CLAUDE JONES: The surreal winged sculptures and meticulous fine-lined drawings and collages of Claude Jones expose a vision of a sci-fi merging of species. Her sculptures and drawings are a potent vehicle for her committed animal rights activism.

The interchange of body parts and experimental mixing of the animal, the plant and human in her art reflects our changing genetic and psychological relationship with nature. In the face of research and experimentation in the world of biotechnology, her poignant and provocative works reveal a version of an increasingly possible reality of cloned and ‘designer’ beings to order.

The plight and toll on animals used for experiments underpins all her works. The concept of these potential peculiar biologies and the creation of composite and mutant creatures has been her focus since 2002 apparent in exhibitions titled Mutation & Imagination, Hybrid states, Hybridism, Creature Couples and Strange Things.

For Taxonomy in 2010 she again turns the spotlight on science’s escalating push for homogenization of species and in particular on mankind’s double standards in the way animals are categorized and treated. Taxonomy is the science of classification and is the system applied to organizing living things into species. Claude Jones is responding to the complex schizoid approach we take with animal classifications where at Christmas we buy the pet dog and cat a present, but the pig and turkey are eaten at dinner.
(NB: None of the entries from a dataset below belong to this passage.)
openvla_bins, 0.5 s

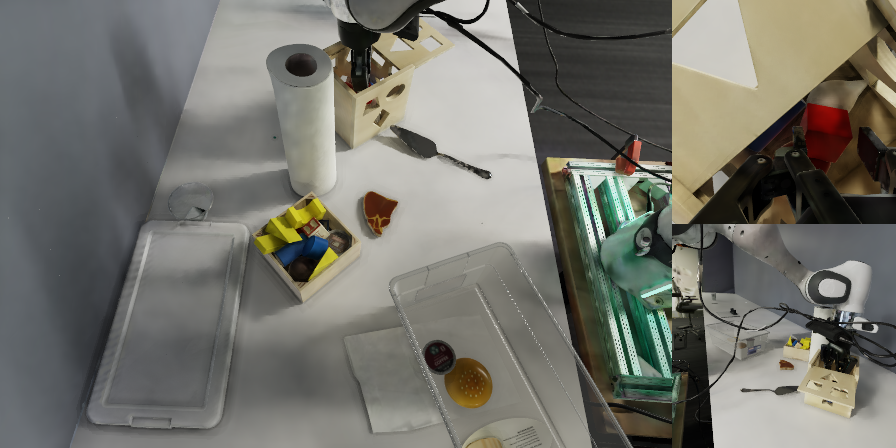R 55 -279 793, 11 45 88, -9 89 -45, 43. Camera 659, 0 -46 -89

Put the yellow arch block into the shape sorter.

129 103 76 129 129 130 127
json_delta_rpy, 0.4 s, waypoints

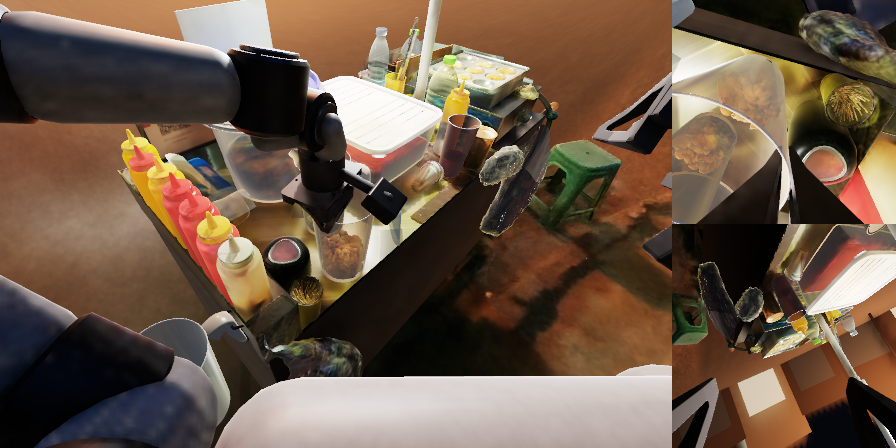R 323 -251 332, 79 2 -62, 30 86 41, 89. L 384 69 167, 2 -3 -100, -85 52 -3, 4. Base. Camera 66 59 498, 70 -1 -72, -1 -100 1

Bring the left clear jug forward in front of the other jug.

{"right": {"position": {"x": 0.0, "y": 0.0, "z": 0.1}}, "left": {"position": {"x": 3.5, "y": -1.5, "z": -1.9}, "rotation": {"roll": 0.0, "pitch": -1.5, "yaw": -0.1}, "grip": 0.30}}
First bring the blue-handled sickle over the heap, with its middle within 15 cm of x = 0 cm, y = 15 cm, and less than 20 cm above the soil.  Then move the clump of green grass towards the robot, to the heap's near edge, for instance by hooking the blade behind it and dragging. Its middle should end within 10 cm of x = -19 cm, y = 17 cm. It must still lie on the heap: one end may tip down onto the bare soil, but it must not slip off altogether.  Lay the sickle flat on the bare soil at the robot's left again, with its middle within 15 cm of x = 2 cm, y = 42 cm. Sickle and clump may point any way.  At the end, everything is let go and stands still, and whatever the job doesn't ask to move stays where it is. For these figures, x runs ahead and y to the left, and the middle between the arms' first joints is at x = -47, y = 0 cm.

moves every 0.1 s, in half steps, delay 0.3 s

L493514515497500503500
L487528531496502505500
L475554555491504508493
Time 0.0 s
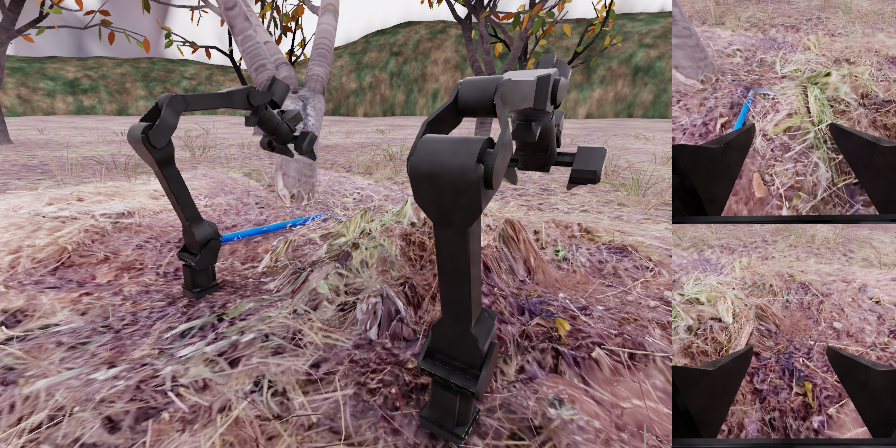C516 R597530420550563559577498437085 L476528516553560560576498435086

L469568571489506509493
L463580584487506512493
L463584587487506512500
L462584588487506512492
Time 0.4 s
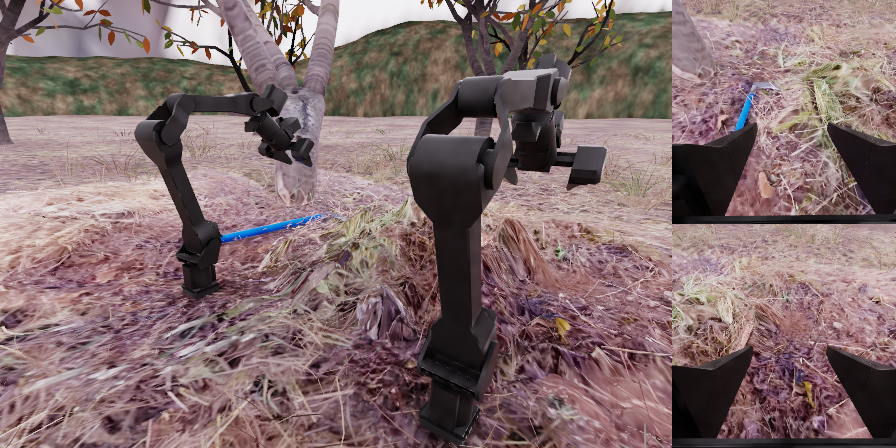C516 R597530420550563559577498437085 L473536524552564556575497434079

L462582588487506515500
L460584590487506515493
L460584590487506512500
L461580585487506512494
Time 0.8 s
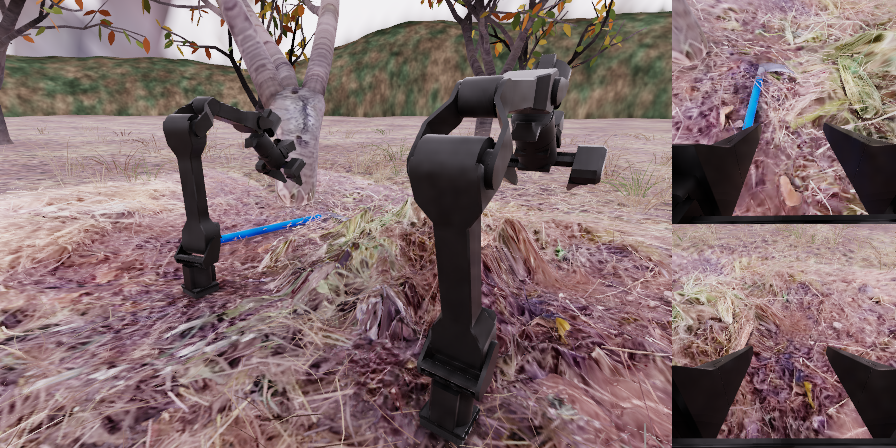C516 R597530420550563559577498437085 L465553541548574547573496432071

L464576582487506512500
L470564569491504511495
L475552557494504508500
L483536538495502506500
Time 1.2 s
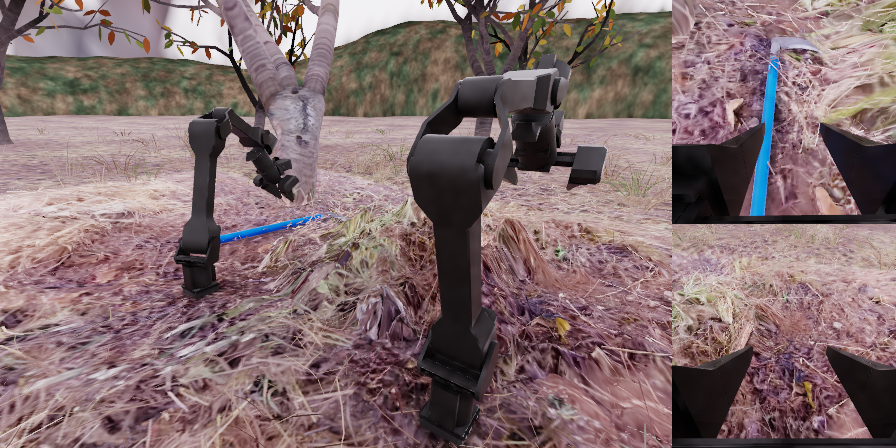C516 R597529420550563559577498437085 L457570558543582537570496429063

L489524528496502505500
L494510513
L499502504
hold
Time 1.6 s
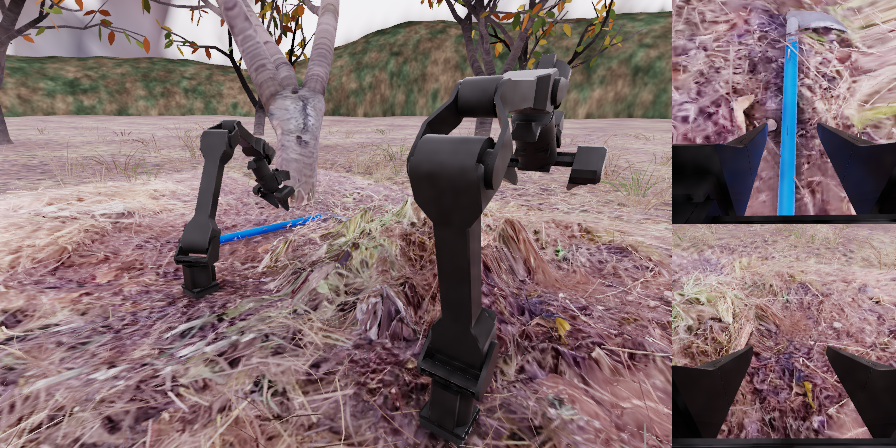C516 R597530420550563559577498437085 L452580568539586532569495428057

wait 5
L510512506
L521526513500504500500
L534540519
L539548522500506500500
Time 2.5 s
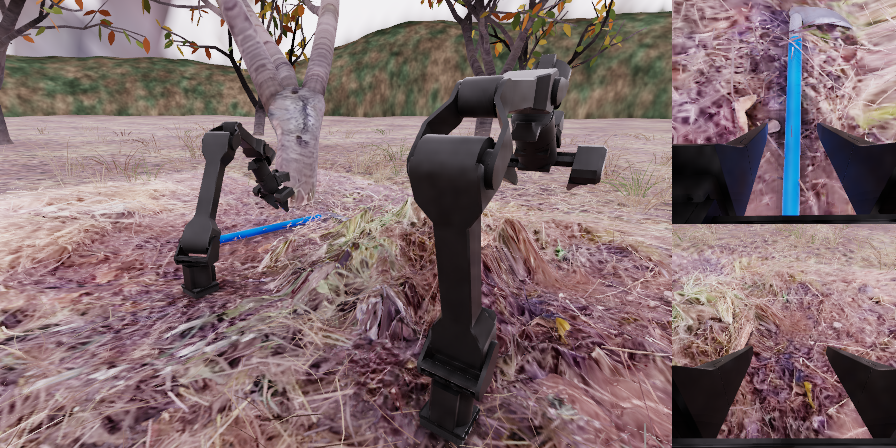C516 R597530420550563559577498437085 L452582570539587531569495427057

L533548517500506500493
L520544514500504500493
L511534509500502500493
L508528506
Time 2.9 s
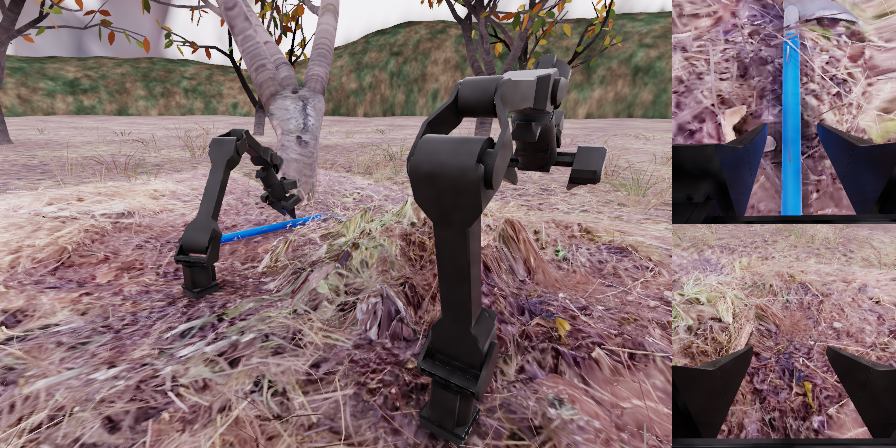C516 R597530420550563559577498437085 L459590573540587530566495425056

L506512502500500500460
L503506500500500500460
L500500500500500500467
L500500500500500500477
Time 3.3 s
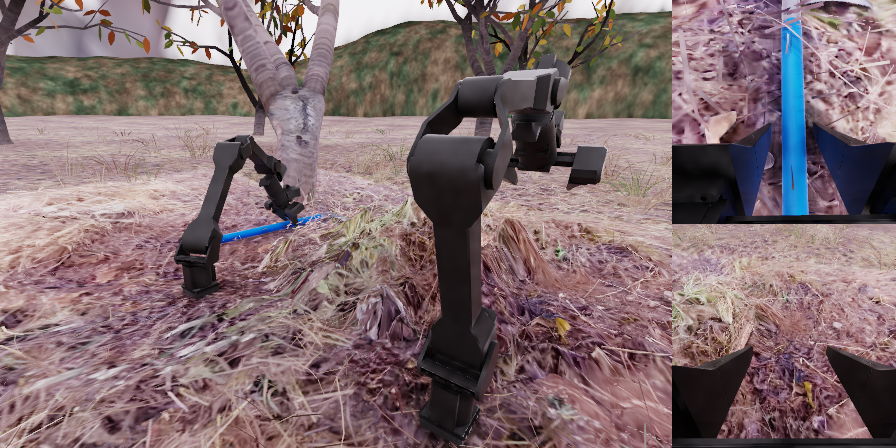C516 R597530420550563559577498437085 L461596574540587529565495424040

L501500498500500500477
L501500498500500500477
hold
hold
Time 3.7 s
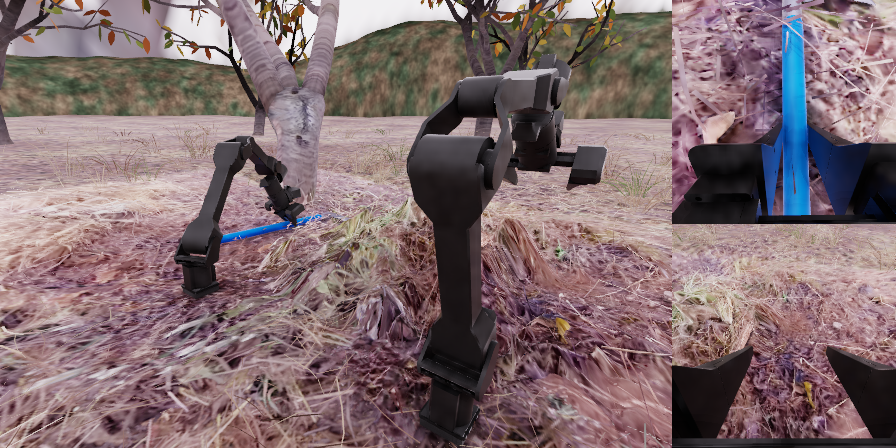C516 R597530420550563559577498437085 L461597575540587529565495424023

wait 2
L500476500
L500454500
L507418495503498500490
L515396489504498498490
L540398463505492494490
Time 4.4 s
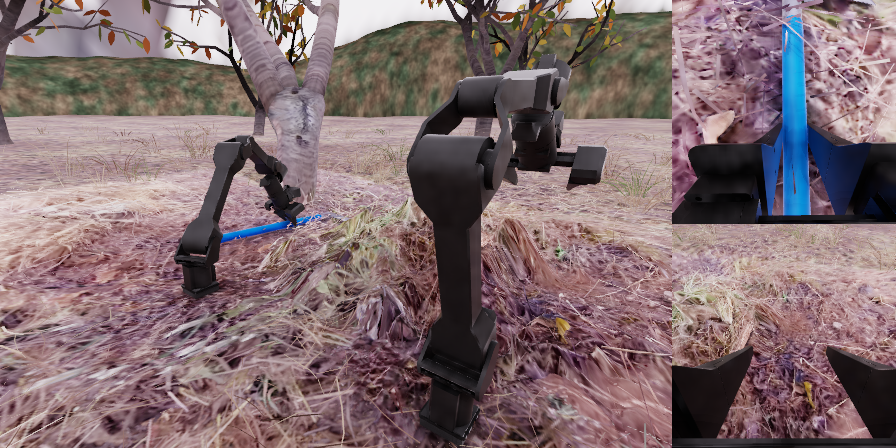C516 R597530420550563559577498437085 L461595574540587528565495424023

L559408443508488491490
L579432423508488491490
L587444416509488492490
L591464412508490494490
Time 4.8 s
With poignant role reversals perversely transposing animals as both perpetrators and victims, she is exposing ingrained inconsistencies and contradictions: images of dog and monkey-faced humanoids wield scalpels and guns, specimen jars and iron barred cages confine taunted cat and monkey mutants and trouser-clad hares are suspended from meat hooks. Background wallpapers are patterned with a ‘decorative’ recurring animal trap motif.

Distressing as the subject is, the artist renders the works in the way of storybook illustrations and children’s playthings. The delicacy of the drawings and the soft colours, narrative format and child-like fairytale guise of these works subversively enhances the grim impact and the reality of man’s perplexing duplicity.

Claude Jones undertook specialist international study programs and associated residencies to develop her ceramic skills for Broken in 2014. The medium is apt for a body of work that takes aim at the broken bodies and broken trust of man’s fragile compact with animals. A suite of delicate floral firearms, baby-blue rifles and pastel-pink shotguns are cast in fragile porcelain clay. They are not toys, and aimed at anything but child’s play. The artist is signaling the mixed messages and attitudes to animals that are, wittingly or not, imparted to children by adults.

Claude Jones’s works are held in the collections of the Art Gallery of New South Wales and Artbank and international public and private collections.